As you may assume in PyTorch images we use should be prepared for learning. This part is called image normalization.

In case we use PIL Image class to convert the image to PyTorch Tensor we will need:

from PIL import Image
from torchvision.transforms import ToTensor

Our Tensor images will look like this after the conversion:

tensor([[[0.1725, 0.2353, 0.2941,  ..., 1.0000, 1.0000, 0.9843],
         [0.1804, 0.2314, 0.2824,  ..., 1.0000, 1.0000, 0.9843],
         [0.1922, 0.2314, 0.2706,  ..., 1.0000, 1.0000, 0.9843],
         ...,
         [0.7098, 0.6863, 0.6627,  ..., 0.6863, 0.6863, 0.6039],
         [0.6941, 0.6824, 0.6745,  ..., 0.6118, 0.6314, 0.5569],
         [0.6863, 0.6863, 0.6941,  ..., 0.2392, 0.2902, 0.3137]], ...
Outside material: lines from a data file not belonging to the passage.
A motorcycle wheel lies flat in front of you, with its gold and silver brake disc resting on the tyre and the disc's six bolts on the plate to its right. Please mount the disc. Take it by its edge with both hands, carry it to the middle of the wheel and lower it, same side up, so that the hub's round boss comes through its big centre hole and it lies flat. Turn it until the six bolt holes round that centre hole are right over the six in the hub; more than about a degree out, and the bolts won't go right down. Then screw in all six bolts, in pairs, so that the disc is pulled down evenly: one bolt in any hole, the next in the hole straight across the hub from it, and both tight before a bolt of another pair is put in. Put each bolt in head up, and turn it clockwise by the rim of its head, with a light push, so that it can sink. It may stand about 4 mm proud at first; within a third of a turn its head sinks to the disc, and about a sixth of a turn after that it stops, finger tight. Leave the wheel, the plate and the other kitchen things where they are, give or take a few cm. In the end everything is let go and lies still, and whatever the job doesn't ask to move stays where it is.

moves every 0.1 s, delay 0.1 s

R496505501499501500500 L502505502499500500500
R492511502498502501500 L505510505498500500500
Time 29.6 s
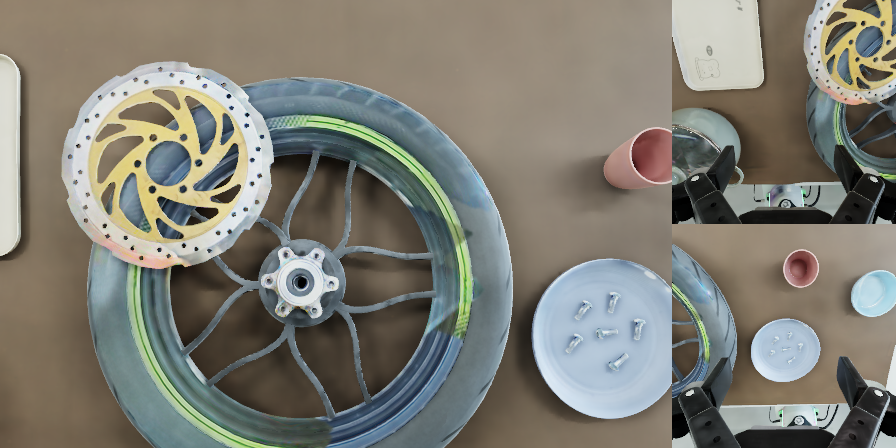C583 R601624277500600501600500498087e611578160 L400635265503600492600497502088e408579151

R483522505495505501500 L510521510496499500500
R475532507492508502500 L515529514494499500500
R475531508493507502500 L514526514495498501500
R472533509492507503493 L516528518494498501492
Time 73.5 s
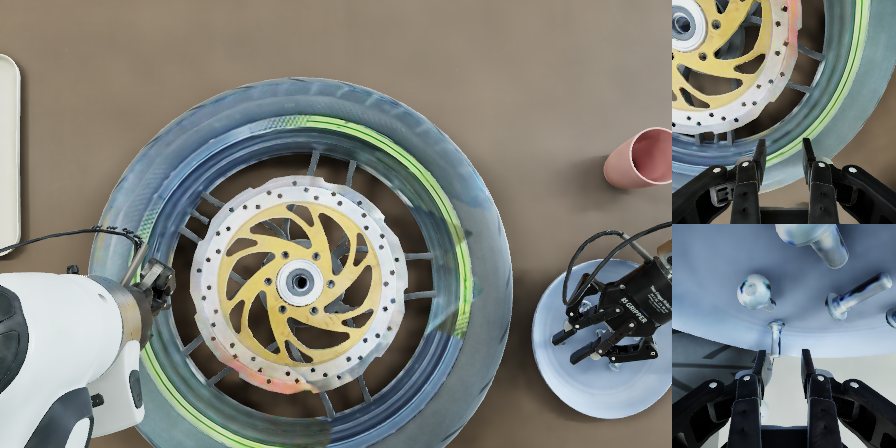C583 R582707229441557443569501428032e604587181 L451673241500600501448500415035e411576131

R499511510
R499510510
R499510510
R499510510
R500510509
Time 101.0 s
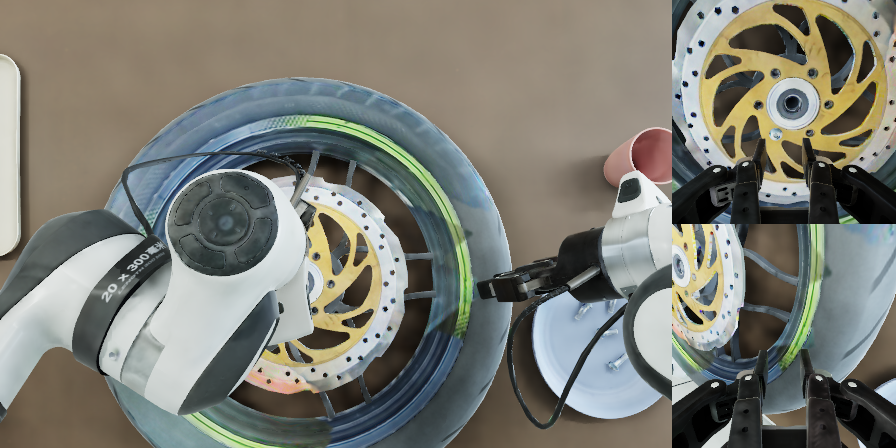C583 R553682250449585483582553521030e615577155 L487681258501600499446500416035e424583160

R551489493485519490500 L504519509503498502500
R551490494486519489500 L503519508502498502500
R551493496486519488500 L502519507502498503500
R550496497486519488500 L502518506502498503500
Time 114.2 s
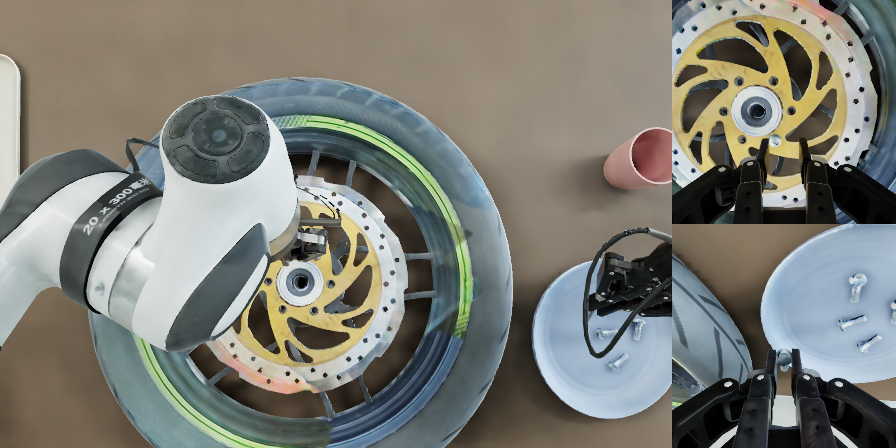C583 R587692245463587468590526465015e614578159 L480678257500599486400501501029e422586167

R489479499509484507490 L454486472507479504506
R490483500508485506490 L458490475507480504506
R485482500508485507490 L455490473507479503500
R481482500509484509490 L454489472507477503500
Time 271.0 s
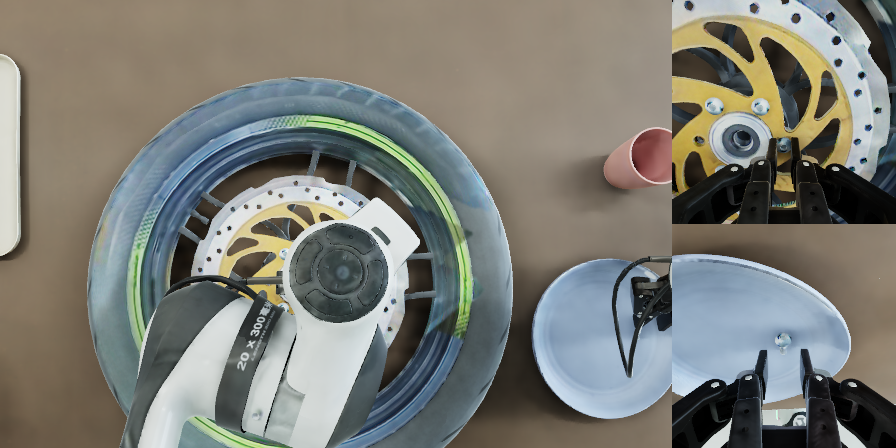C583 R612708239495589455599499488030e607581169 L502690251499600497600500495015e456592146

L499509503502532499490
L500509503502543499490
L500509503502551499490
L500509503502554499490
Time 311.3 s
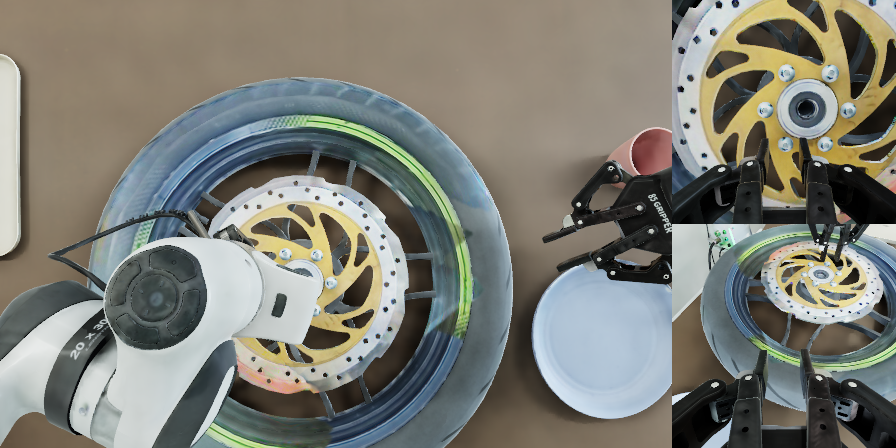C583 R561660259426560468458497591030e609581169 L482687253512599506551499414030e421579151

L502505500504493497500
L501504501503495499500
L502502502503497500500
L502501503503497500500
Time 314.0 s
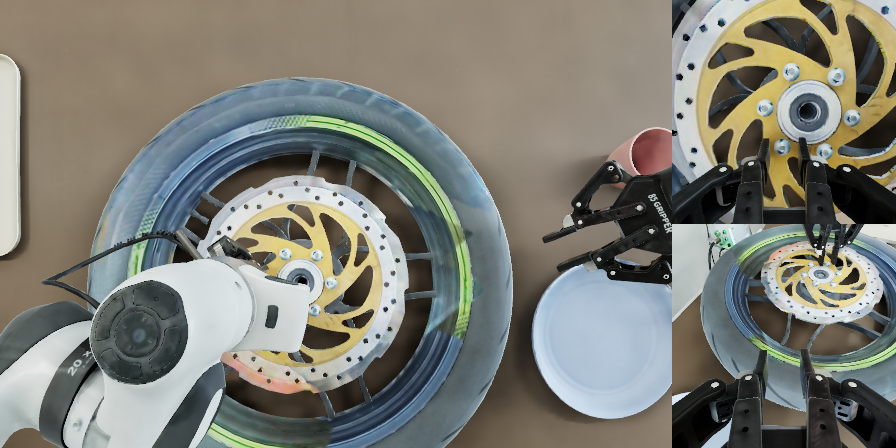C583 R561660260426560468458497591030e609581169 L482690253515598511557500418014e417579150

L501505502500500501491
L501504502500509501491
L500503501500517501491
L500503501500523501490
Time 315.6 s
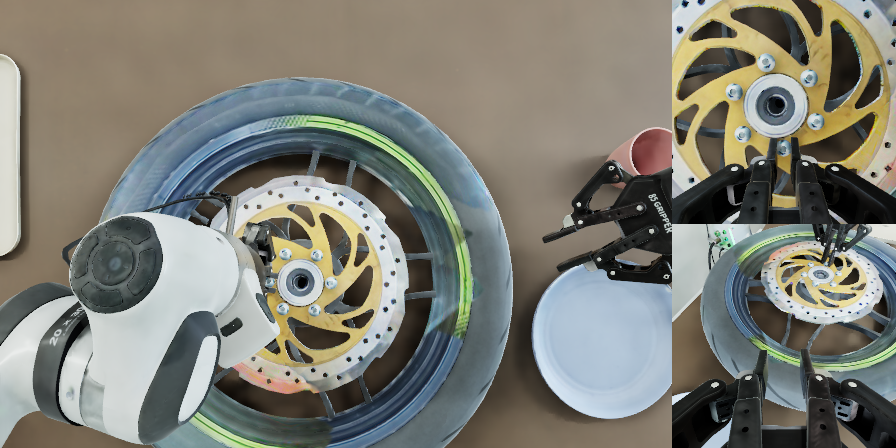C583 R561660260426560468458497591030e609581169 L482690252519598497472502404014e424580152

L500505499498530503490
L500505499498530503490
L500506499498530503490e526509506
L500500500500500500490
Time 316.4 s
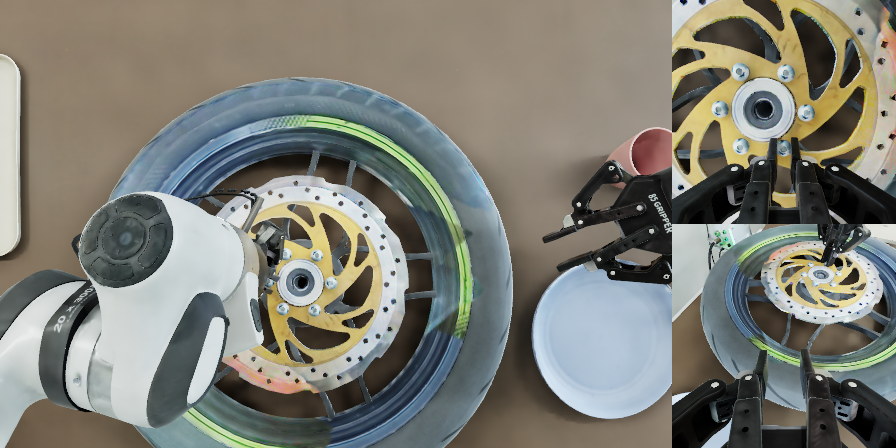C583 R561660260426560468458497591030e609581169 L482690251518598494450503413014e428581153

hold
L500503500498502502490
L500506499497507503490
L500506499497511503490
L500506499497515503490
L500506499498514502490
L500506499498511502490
Note how, min and max value of this tensor will be: tensor(0.) and tensor(1.) respectively. The histogram per channel will look like this:

Let we use the following PyTorch normalization function:

def normalize(x: torch.FloatTensor, mean: torch.FloatTensor, std: torch.FloatTensor) -> torch.FloatTensor
    "Normalize `x` with `mean` and `std`."
    return (x - mean[..., None, None]) / std[..., None, None]

What we provide is a Tensor image x and mean and std values for the image set we are working in. This means that we evaluated in advance the mean and std for all the images in the set.

Following are some well known mean and std list tupples (RGB) for different image sets:

cifar_stats = ([0.491, 0.482, 0.447], [0.247, 0.243, 0.261])
imagenet_stats = ([0.485, 0.456, 0.406], [0.229, 0.224, 0.225])
mnist_stats = ([0.15] * 3, [0.15] * 3)

In particular [0.491, 0.482, 0.447] is the mean for the cifar image set; 0.491 is the mean for the Red channel, and so on. The standard deviation for the same image set is represented with this list [0.247, 0.243, 0.261] and 0.247 is exactly the std of the Red channel.

Note the Ellipsis notation we used inside normalize function. It may be strange what it means in PyTorch. Let’s check this code:

l=Tensor([1,2,3])
print(l)
r=l[...,None, None]
print(r)

This will output like this:

tensor([1., 2., 3.])
tensor([[[1.]],
        [[2.]],
        [[3.]]])

Note how we subtract x - mean[..., None, None] for specific RGB channel, and also how we do RGB channel division std[..., None, None] after that.

At the end, we will get the result like this where our data pixel values will be around 0.

You may note that before we had our pixel values inside [0., 1.] range, and now we have positive and negative values around 0, ideal for machine learning.